Product management is a full-stack role
Graham Reed, Founder of the Product Mind, Head of Product Ops at Cobalt and Ambassador for Product Ops at Product Led Alliance adds: “Back in the day as product managers we were lucky to have a PMM, a designer, or product operations. We did it all ourselves. Today, in larger companies at least, the tasks of the PM have been spread out to allow for specialism and focus. BUT….it’s important to note that the same tasks are still being completed. The move here is NOT to say the traditional roles of a PM are no longer to be done, that they are not important – but that they have been reassigned and/or merged in Airbnb’s instance into one full-stack role – product marketing professionals.
It’s context compression
Sean Gabriel, Director at Red Badger, is of the same mind. ”Reports of Product’s death are greatly exaggerated! This feels like the latest case of context compression causing an uproar in the community. It’s clear Brian was describing an overall shift in discipline priorities specific to Airbnb: to give design the strong accountability for a delightful customer experience, while combining the strengths of (previously) inward-focused PMs with outward-focused PMMs to own the outcomes of the customer experience, changes meant to serve Airbnb’s unique organisational context, should be taken with a grain of salt before being copy-pasted into a new context.”
It’s cost-cutting and the Steve Jobs playbook
Itamar Gilad, ex-Google, now a product coach, was also happy to share his views with me following his recent post on LinkedIn: “Merging product management with product marketing management has more to do with cost-cutting and freeing space for UX designers to take a central role, than it is about evolving product management. Chesky is attempting to follow the playbook of Steve Jobs in Apple of the 2000s, where managers effectively played the role of product managers, working closely with engineers and designers, and (unlike good product managers) were making all the major product decisions. This centralist, hands-on model may work with very visionary leaders who are also very strong at product, like Steve Jobs. However, most companies are not led by such people, and it is therefore generally better to distribute decision-making and to create an intelligent org that is able to discover and deliver products that address real user and business needs without central command and control. Time will tell if this radical overhaul of product development will benefit Airbnb.
In conclusion
The debate about the product discipline is always healthy. It’s in the nature of a product manager to challenge the status quo and push for change when change is good. Ultimately though Airbnb is pushing back against some of the natural evolutions that many of these roles have already experienced.

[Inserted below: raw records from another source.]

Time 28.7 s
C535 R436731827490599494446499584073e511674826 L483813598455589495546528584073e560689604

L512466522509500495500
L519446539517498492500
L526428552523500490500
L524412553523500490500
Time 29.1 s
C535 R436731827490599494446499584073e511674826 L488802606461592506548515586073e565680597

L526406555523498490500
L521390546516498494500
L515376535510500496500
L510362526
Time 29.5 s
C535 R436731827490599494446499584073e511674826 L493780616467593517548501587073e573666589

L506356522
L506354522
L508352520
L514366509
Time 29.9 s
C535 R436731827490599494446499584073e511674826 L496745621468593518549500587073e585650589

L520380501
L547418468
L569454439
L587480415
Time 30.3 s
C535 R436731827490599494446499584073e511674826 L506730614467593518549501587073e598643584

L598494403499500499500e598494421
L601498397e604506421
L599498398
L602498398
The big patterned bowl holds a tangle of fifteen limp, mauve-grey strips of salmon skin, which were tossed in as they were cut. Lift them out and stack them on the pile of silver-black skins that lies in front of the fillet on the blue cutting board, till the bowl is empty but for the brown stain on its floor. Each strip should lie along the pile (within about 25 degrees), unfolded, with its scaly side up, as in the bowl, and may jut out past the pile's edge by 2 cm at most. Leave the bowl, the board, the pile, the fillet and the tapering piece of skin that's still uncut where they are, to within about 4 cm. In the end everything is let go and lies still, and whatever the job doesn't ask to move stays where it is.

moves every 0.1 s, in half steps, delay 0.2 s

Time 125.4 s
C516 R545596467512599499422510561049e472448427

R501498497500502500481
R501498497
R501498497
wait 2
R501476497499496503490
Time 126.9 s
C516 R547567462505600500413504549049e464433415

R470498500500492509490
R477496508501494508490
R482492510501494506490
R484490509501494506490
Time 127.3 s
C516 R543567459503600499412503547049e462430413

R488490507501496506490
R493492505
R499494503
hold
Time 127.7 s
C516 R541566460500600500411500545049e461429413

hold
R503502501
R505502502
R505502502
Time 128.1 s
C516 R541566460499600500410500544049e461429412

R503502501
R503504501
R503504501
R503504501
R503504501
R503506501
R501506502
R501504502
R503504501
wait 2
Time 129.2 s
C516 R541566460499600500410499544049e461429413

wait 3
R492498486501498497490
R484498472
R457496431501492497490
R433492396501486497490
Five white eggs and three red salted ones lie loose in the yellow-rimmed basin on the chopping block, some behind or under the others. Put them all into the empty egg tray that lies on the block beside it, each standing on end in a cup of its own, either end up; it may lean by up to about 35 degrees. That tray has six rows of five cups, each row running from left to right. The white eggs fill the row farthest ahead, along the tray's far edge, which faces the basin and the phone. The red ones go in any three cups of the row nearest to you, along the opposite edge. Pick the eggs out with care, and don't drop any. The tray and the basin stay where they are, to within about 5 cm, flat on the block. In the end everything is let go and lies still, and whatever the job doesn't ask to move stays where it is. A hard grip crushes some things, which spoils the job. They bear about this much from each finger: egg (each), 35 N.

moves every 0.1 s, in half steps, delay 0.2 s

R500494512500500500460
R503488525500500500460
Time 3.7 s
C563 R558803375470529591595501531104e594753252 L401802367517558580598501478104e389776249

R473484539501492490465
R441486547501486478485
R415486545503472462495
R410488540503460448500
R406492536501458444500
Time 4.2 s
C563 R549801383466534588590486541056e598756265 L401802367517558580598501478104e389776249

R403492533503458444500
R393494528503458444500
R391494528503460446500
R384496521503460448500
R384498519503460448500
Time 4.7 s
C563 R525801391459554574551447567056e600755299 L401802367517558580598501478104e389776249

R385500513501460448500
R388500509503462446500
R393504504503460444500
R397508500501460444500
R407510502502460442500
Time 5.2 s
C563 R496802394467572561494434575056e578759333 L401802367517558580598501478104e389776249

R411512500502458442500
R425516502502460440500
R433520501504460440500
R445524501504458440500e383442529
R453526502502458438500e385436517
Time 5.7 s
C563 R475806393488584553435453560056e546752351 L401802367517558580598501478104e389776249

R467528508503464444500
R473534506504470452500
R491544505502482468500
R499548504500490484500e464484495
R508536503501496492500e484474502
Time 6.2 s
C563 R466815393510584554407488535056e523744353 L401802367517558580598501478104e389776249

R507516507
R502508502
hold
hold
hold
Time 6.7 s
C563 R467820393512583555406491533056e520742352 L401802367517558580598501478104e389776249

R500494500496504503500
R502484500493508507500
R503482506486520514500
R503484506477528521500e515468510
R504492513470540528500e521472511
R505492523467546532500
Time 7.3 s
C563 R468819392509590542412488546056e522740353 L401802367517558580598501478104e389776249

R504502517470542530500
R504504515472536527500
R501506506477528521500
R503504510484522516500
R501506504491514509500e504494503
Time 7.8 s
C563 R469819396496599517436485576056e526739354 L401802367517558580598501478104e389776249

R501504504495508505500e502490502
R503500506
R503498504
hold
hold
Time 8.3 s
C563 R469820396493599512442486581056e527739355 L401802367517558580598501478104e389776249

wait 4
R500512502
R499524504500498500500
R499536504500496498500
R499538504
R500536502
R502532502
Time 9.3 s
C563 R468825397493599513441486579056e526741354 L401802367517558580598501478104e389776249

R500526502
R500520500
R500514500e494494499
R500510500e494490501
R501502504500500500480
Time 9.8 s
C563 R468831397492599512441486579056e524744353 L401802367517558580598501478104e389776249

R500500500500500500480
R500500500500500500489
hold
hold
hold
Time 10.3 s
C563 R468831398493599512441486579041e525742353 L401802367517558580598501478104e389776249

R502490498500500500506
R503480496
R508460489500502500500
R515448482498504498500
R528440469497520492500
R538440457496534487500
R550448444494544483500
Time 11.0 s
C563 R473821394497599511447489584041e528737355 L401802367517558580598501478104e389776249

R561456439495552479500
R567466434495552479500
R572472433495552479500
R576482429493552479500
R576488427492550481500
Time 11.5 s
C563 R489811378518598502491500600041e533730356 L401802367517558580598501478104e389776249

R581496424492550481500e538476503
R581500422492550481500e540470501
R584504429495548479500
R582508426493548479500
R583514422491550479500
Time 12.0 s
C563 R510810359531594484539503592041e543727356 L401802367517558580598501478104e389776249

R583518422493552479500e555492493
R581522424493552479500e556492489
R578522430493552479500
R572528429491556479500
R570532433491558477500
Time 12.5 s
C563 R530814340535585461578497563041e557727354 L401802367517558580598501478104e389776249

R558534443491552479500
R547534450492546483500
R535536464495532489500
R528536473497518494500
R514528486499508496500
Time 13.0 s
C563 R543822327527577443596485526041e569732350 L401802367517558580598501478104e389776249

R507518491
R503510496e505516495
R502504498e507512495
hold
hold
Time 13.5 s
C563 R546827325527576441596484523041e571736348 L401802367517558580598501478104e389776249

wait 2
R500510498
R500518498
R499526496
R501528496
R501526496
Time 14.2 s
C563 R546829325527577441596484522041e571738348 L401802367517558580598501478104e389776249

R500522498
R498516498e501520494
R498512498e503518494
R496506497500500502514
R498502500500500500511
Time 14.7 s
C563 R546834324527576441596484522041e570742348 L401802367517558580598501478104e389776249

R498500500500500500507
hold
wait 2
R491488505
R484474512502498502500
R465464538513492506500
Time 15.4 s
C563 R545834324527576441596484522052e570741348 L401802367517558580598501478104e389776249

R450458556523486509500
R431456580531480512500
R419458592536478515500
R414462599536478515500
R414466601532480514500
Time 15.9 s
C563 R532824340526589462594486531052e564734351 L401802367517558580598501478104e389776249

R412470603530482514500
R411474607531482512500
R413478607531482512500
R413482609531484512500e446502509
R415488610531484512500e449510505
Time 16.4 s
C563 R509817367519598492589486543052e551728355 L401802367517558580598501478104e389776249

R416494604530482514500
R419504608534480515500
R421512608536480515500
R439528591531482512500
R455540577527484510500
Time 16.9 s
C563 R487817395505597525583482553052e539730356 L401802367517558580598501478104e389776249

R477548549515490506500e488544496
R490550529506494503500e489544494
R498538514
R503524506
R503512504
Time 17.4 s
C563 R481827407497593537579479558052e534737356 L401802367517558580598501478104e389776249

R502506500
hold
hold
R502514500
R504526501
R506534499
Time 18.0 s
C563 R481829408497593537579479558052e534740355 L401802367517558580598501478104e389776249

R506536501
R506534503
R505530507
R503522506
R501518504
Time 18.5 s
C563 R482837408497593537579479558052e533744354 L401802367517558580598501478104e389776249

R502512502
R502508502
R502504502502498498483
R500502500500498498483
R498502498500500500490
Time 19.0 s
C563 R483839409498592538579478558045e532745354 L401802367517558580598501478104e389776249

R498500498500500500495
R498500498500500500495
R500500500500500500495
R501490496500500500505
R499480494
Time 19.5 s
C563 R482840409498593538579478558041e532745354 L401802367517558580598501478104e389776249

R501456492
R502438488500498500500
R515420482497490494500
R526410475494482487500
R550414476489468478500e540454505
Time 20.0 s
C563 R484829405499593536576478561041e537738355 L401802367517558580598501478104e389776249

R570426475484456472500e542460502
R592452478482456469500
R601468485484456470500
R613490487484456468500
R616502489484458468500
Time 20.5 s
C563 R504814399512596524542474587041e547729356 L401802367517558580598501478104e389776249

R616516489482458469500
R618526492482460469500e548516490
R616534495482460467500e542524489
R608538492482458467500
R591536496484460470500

Running a company from a design-led roadmap instead of a product one is certainly interesting but let’s be blunt: when I look for a holiday destination the mission of “anyone being able to belong anywhere” as a design led incentive to delight me pales in comparison to the overall customer journey I take from searching for and booking through to the actual holiday experience (just take a look at the scores and reviews on Trustpilot, shown below to see how it’s going).
A final thought from Emily Tate: “The inevitable debate that arises when things like this come up is in part due to a response from people who aren’t deeply involved in the product community passing on misinformation like ‘Airbnb just got rid of product management’. So be prepared to continue this debate along with others, and eventually (hopefully) we can just get on with what many have both advocated for and implemented many times – a well-balanced team that includes data, engineering, design, AND product management.”